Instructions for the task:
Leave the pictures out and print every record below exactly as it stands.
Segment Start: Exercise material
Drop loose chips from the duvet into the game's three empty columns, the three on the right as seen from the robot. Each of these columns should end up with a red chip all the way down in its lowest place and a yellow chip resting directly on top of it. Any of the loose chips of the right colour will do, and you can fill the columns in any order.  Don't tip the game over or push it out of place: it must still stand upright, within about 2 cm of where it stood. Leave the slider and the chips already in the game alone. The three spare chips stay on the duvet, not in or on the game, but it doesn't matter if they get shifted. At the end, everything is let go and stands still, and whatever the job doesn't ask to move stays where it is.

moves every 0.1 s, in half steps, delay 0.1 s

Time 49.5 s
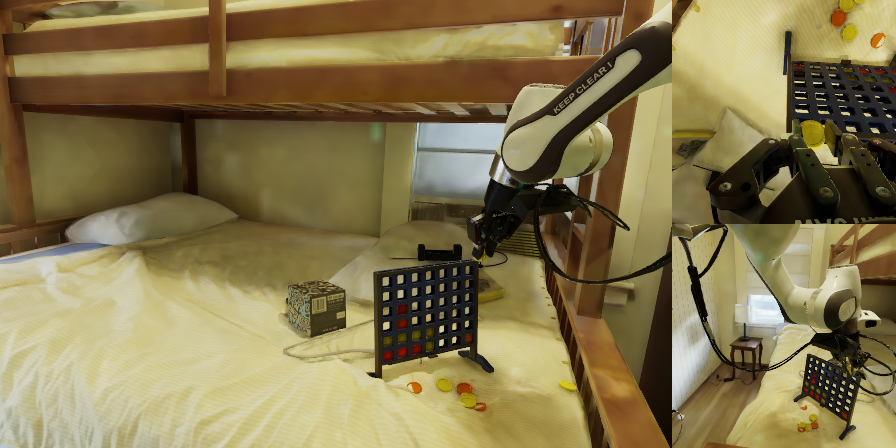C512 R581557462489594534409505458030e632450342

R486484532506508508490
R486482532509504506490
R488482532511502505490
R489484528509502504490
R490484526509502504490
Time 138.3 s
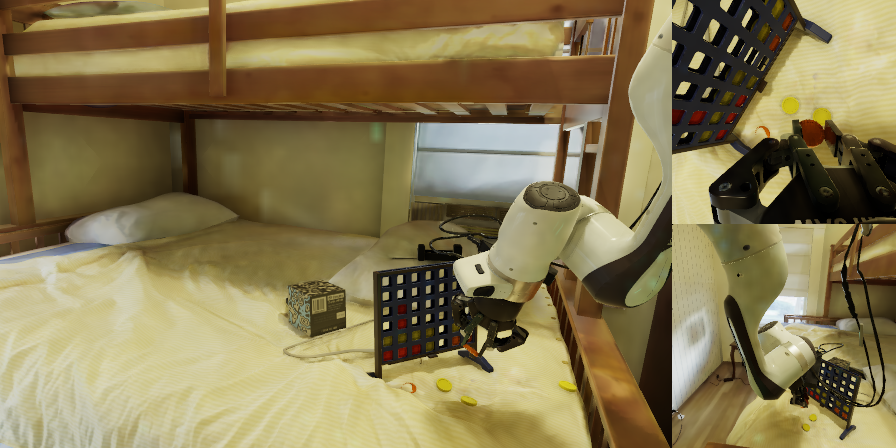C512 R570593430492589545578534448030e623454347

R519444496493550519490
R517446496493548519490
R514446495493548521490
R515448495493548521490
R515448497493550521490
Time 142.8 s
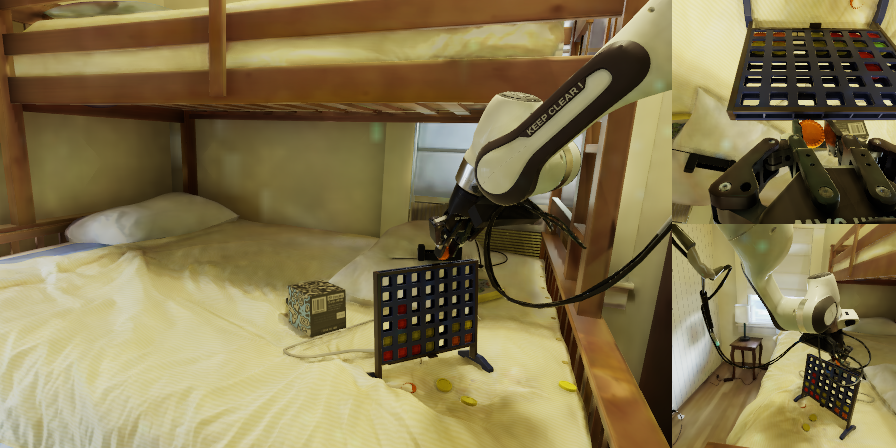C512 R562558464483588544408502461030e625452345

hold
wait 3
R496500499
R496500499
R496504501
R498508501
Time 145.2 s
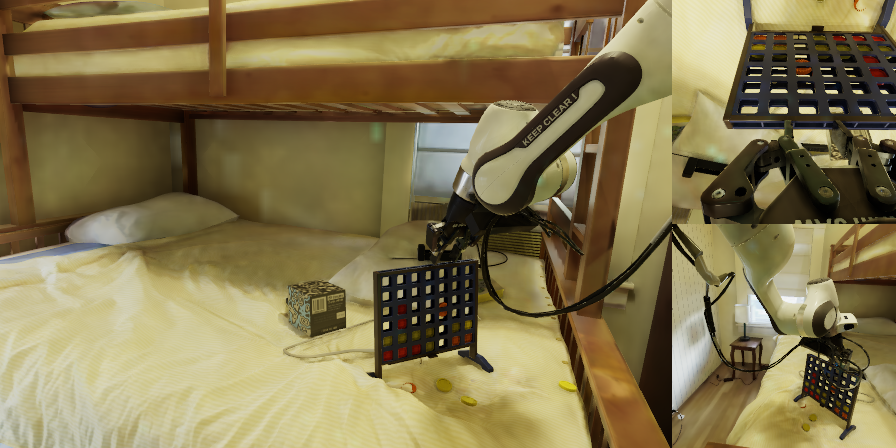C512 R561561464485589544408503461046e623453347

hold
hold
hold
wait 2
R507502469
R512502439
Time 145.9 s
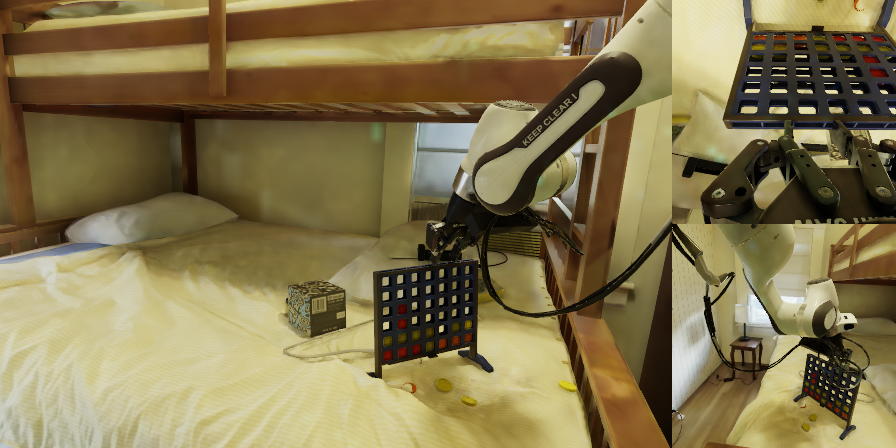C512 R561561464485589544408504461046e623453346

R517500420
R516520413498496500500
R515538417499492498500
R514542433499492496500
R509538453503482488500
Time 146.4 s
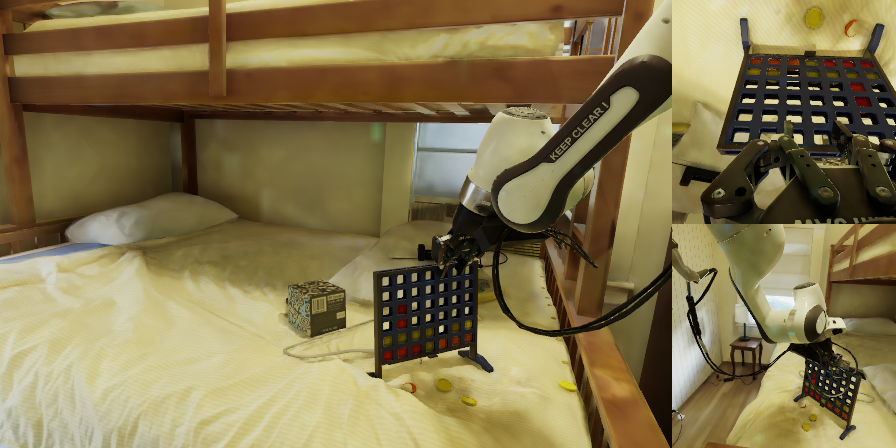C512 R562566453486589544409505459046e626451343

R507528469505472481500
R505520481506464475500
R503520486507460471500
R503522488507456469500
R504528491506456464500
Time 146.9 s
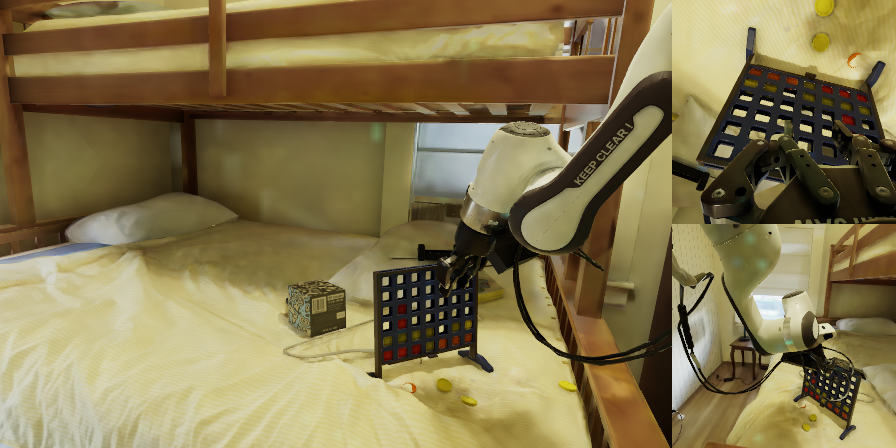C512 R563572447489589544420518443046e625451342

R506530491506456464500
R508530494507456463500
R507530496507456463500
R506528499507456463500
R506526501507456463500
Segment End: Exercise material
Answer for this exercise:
Drop loose chips from the duvet into the game's three empty columns, the three on the right as seen from the robot. Each of these columns should end up with a red chip all the way down in its lowest place and a yellow chip resting directly on top of it. Any of the loose chips of the right colour will do, and you can fill the columns in any order.  Don't tip the game over or push it out of place: it must still stand upright, within about 2 cm of where it stood. Leave the slider and the chips already in the game alone. The three spare chips stay on the duvet, not in or on the game, but it doesn't matter if they get shifted. At the end, everything is let go and stands still, and whatever the job doesn't ask to move stays where it is.

moves every 0.1 s, in half steps, delay 0.1 s

Time 49.5 s
C512 R581557462489594534409505458030e632450342

R486484532506508508490
R486482532509504506490
R488482532511502505490
R489484528509502504490
R490484526509502504490
Time 138.3 s
C512 R570593430492589545578534448030e623454347

R519444496493550519490
R517446496493548519490
R514446495493548521490
R515448495493548521490
R515448497493550521490
Time 142.8 s
C512 R562558464483588544408502461030e625452345

hold
wait 3
R496500499
R496500499
R496504501
R498508501
Time 145.2 s
C512 R561561464485589544408503461046e623453347

hold
hold
hold
wait 2
R507502469
R512502439
Time 145.9 s
C512 R561561464485589544408504461046e623453346

R517500420
R516520413498496500500
R515538417499492498500
R514542433499492496500
R509538453503482488500
Time 146.4 s
C512 R562566453486589544409505459046e626451343

R507528469505472481500
R505520481506464475500
R503520486507460471500
R503522488507456469500
R504528491506456464500
Time 146.9 s
C512 R563572447489589544420518443046e625451342

R506530491506456464500
R508530494507456463500
R507530496507456463500
R506528499507456463500
R506526501507456463500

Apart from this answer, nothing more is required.